“宇···宇全?”带着不尽的喜悦,这个男人好像就是黑暗中的一把火,让自己温暖,让自己看到了光明。
蚊子停留在了杜月美的耳朵边上,“你先别急着出去,我现在给你施展了术法,明天听说他们要举办什么狗熊会,咱们正好折一下贼喇嘛的微风。”
“可是我好饿呀!”
她一天没吃饭了,都快饿哭了,喇嘛说的好,只要杜月美肯骂宇全一句,就给她吃饭,否则,毛都吃不着。
这群喇嘛真算是坏透了。
忽而在墙后发出一阵吵杂声。
“快去禀告主持!”
“已经差人去叫了!”
“你赶紧去看看柴房那女子是不是跑了!”说话这人赫然就是当日在地底的大师兄,大师兄未等别人行动,自行先闯了进来。
叹息一声道:“真是赔了夫人又折兵,我想他们应该跑不远,你们几个秘密的追查下去,眼前这节骨眼,我是没法脱身了!!真是急死人了!”
不过忽而他又想到了一件事,这女子来不来,反正那传信的已经回不来了,既然传信的没有回来,说明对方已经知道了人质在我手上。
只要这殷宇全敢来净土宗,就给他来个一网打尽!还管他什么女子不女子,没了这女子,更好办事!

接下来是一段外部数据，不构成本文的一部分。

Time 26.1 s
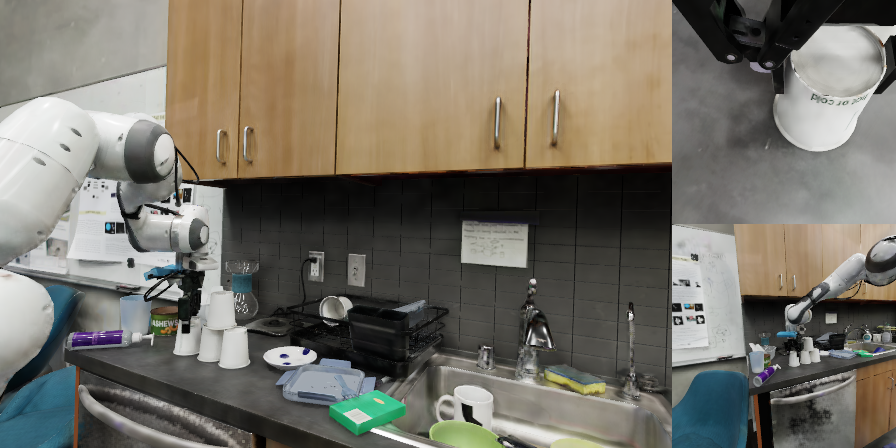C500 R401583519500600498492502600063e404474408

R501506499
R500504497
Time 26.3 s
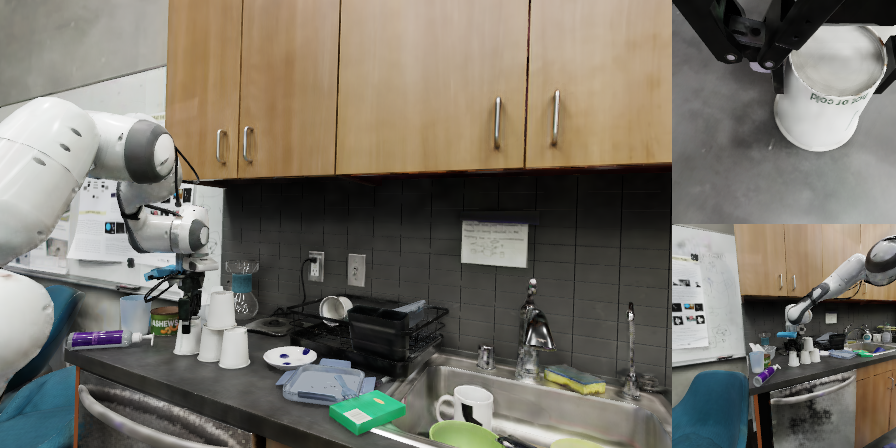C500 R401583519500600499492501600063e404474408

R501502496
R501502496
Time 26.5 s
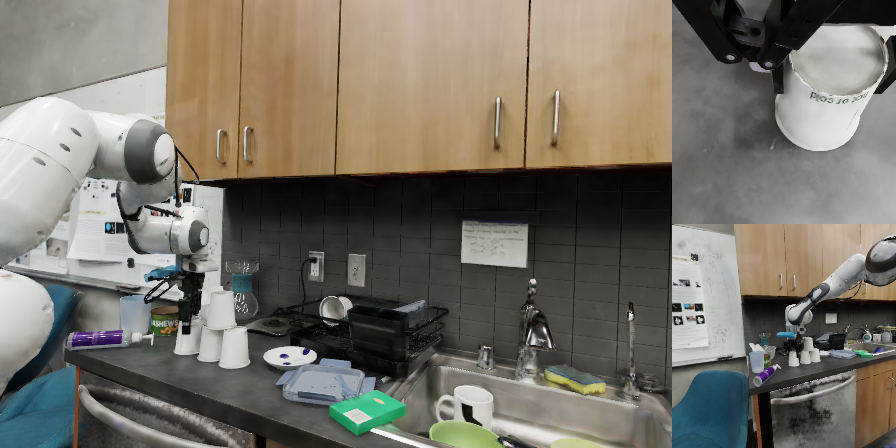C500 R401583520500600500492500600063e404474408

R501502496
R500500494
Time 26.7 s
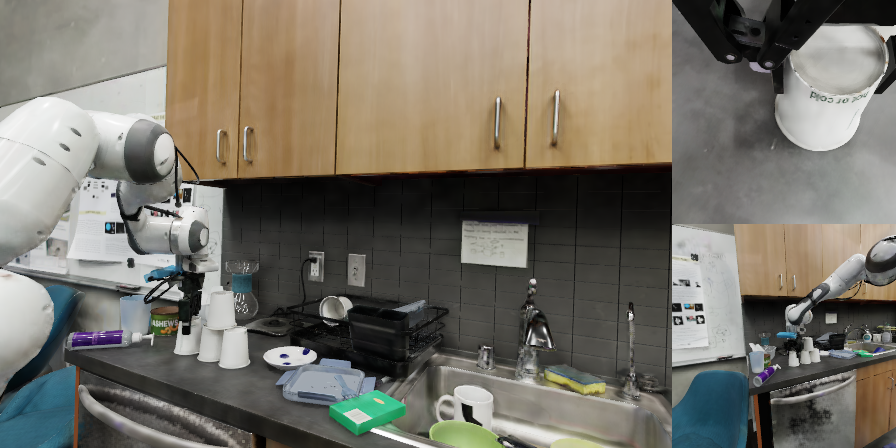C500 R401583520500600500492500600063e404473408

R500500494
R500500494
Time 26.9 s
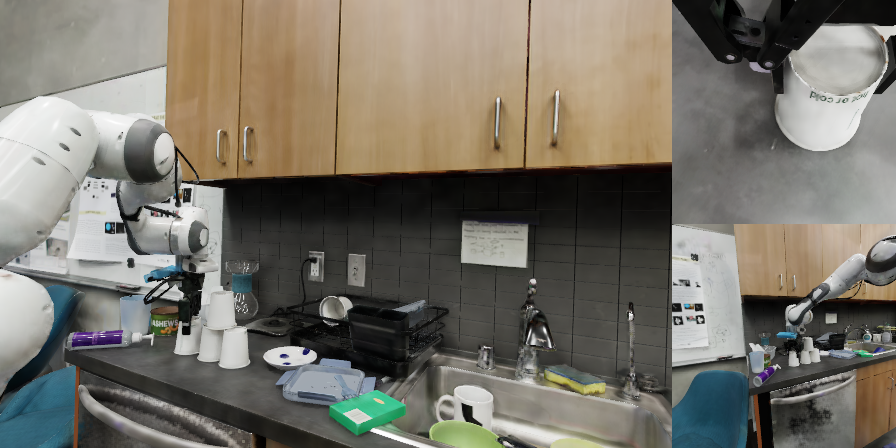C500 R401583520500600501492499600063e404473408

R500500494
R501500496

他只以为是杜月美杀了小沙弥,却完全忘记了这小沙弥身上的伤痕!
等那几个人出去之后,老住持正好跟几人打了个照面,老住持本就做贼心虚,哪里跟他们搭腔,而且自己贵为一寺之长,跟他们主动对话,没的损了自己的威严!
跑在最后面的那位小沙弥辈分最小,随即叫了一声:“住持!”
“行空,你们这么慌张是要做什么去?一点出家人的样子也没有!”那住持扭过头来,有些怒气,开口道。
行空被住持那么一瞪,差点吓的说不出话来,口吃道:“是,额是大师兄差遣的,大师兄就在里面,您还是问大师兄吧。”
然后头也不回的跑掉了,不过他在住持身上看到了一丝的血迹。
金色的袈裟后面,真个有一丝血迹!
血珠滴落到了素鞋上,被他看的有些触目惊心,自己的住持难道已经跟那刚刚入寺而来的人搏斗过了?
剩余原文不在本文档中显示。